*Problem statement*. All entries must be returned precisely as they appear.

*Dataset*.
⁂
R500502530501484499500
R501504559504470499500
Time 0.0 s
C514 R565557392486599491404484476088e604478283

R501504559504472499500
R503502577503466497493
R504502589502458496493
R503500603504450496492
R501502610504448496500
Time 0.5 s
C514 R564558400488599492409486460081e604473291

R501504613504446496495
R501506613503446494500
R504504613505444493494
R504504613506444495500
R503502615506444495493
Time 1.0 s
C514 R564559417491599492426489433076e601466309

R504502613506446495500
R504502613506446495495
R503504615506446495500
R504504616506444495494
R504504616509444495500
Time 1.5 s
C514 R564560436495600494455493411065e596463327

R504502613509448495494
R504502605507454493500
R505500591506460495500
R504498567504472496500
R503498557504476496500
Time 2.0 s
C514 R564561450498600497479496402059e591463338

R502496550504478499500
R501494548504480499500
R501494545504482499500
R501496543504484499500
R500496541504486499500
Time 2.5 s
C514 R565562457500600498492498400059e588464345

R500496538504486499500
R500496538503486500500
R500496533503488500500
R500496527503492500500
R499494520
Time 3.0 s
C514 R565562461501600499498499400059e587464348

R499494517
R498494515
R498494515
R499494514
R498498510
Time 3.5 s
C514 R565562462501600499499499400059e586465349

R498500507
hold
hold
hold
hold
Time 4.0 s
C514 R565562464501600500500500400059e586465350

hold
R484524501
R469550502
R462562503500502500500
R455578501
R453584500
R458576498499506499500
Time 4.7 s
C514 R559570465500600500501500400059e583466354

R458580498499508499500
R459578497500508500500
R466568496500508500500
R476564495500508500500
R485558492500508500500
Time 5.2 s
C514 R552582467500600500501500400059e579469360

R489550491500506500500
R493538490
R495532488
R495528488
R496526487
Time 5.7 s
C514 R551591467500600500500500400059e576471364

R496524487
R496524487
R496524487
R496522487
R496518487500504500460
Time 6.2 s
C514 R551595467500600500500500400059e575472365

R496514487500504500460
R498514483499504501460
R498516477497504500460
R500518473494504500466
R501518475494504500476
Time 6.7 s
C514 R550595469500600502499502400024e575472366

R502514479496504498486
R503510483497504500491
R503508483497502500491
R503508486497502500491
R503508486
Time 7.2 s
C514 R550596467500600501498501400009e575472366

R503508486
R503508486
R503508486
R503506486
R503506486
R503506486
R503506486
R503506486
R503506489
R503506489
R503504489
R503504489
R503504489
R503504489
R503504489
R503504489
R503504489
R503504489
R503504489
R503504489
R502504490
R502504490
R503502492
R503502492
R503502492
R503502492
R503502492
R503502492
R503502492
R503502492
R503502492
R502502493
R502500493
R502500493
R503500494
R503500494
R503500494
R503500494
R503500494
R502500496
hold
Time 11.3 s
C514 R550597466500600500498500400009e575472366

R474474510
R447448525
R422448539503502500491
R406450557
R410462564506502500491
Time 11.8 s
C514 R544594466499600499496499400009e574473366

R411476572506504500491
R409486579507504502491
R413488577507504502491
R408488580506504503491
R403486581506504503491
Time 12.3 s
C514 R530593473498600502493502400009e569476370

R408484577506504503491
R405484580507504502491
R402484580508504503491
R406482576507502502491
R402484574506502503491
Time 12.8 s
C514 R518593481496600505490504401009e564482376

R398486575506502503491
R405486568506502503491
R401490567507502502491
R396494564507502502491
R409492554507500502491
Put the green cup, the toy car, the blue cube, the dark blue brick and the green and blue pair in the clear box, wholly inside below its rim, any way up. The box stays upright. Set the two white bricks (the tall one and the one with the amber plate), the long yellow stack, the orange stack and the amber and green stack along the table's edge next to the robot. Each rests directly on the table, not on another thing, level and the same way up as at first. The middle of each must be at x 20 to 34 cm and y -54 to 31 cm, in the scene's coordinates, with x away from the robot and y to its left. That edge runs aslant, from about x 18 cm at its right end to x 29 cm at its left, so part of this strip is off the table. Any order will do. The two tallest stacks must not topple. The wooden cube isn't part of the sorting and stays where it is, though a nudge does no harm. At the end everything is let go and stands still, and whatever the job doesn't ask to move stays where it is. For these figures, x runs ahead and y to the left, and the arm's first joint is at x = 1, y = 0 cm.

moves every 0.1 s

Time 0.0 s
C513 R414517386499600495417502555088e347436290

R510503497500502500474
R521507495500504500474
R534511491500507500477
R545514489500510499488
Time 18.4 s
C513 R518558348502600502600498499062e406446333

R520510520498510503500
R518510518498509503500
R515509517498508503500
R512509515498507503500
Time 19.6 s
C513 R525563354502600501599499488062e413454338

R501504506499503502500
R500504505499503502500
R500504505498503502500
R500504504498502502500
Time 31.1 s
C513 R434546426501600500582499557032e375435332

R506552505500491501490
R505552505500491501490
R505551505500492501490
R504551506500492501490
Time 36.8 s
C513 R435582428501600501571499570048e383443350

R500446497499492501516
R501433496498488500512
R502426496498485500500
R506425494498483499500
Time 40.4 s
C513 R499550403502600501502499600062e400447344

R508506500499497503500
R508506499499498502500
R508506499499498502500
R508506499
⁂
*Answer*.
R500502530501484499500
R501504559504470499500
Time 0.0 s
C514 R565557392486599491404484476088e604478283

R501504559504472499500
R503502577503466497493
R504502589502458496493
R503500603504450496492
R501502610504448496500
Time 0.5 s
C514 R564558400488599492409486460081e604473291

R501504613504446496495
R501506613503446494500
R504504613505444493494
R504504613506444495500
R503502615506444495493
Time 1.0 s
C514 R564559417491599492426489433076e601466309

R504502613506446495500
R504502613506446495495
R503504615506446495500
R504504616506444495494
R504504616509444495500
Time 1.5 s
C514 R564560436495600494455493411065e596463327

R504502613509448495494
R504502605507454493500
R505500591506460495500
R504498567504472496500
R503498557504476496500
Time 2.0 s
C514 R564561450498600497479496402059e591463338

R502496550504478499500
R501494548504480499500
R501494545504482499500
R501496543504484499500
R500496541504486499500
Time 2.5 s
C514 R565562457500600498492498400059e588464345

R500496538504486499500
R500496538503486500500
R500496533503488500500
R500496527503492500500
R499494520
Time 3.0 s
C514 R565562461501600499498499400059e587464348

R499494517
R498494515
R498494515
R499494514
R498498510
Time 3.5 s
C514 R565562462501600499499499400059e586465349

R498500507
hold
hold
hold
hold
Time 4.0 s
C514 R565562464501600500500500400059e586465350

hold
R484524501
R469550502
R462562503500502500500
R455578501
R453584500
R458576498499506499500
Time 4.7 s
C514 R559570465500600500501500400059e583466354

R458580498499508499500
R459578497500508500500
R466568496500508500500
R476564495500508500500
R485558492500508500500
Time 5.2 s
C514 R552582467500600500501500400059e579469360

R489550491500506500500
R493538490
R495532488
R495528488
R496526487
Time 5.7 s
C514 R551591467500600500500500400059e576471364

R496524487
R496524487
R496524487
R496522487
R496518487500504500460
Time 6.2 s
C514 R551595467500600500500500400059e575472365

R496514487500504500460
R498514483499504501460
R498516477497504500460
R500518473494504500466
R501518475494504500476
Time 6.7 s
C514 R550595469500600502499502400024e575472366

R502514479496504498486
R503510483497504500491
R503508483497502500491
R503508486497502500491
R503508486
Time 7.2 s
C514 R550596467500600501498501400009e575472366

R503508486
R503508486
R503508486
R503506486
R503506486
R503506486
R503506486
R503506486
R503506489
R503506489
R503504489
R503504489
R503504489
R503504489
R503504489
R503504489
R503504489
R503504489
R503504489
R503504489
R502504490
R502504490
R503502492
R503502492
R503502492
R503502492
R503502492
R503502492
R503502492
R503502492
R503502492
R502502493
R502500493
R502500493
R503500494
R503500494
R503500494
R503500494
R503500494
R502500496
hold
Time 11.3 s
C514 R550597466500600500498500400009e575472366

R474474510
R447448525
R422448539503502500491
R406450557
R410462564506502500491
Time 11.8 s
C514 R544594466499600499496499400009e574473366

R411476572506504500491
R409486579507504502491
R413488577507504502491
R408488580506504503491
R403486581506504503491
Time 12.3 s
C514 R530593473498600502493502400009e569476370

R408484577506504503491
R405484580507504502491
R402484580508504503491
R406482576507502502491
R402484574506502503491
Time 12.8 s
C514 R518593481496600505490504401009e564482376

R398486575506502503491
R405486568506502503491
R401490567507502502491
R396494564507502502491
R409492554507500502491
Put the green cup, the toy car, the blue cube, the dark blue brick and the green and blue pair in the clear box, wholly inside below its rim, any way up. The box stays upright. Set the two white bricks (the tall one and the one with the amber plate), the long yellow stack, the orange stack and the amber and green stack along the table's edge next to the robot. Each rests directly on the table, not on another thing, level and the same way up as at first. The middle of each must be at x 20 to 34 cm and y -54 to 31 cm, in the scene's coordinates, with x away from the robot and y to its left. That edge runs aslant, from about x 18 cm at its right end to x 29 cm at its left, so part of this strip is off the table. Any order will do. The two tallest stacks must not topple. The wooden cube isn't part of the sorting and stays where it is, though a nudge does no harm. At the end everything is let go and stands still, and whatever the job doesn't ask to move stays where it is. For these figures, x runs ahead and y to the left, and the arm's first joint is at x = 1, y = 0 cm.

moves every 0.1 s

Time 0.0 s
C513 R414517386499600495417502555088e347436290

R510503497500502500474
R521507495500504500474
R534511491500507500477
R545514489500510499488
Time 18.4 s
C513 R518558348502600502600498499062e406446333

R520510520498510503500
R518510518498509503500
R515509517498508503500
R512509515498507503500
Time 19.6 s
C513 R525563354502600501599499488062e413454338

R501504506499503502500
R500504505499503502500
R500504505498503502500
R500504504498502502500
Time 31.1 s
C513 R434546426501600500582499557032e375435332

R506552505500491501490
R505552505500491501490
R505551505500492501490
R504551506500492501490
Time 36.8 s
C513 R435582428501600501571499570048e383443350

R500446497499492501516
R501433496498488500512
R502426496498485500500
R506425494498483499500
Time 40.4 s
C513 R499550403502600501502499600062e400447344

R508506500499497503500
R508506499499498502500
R508506499499498502500
R508506499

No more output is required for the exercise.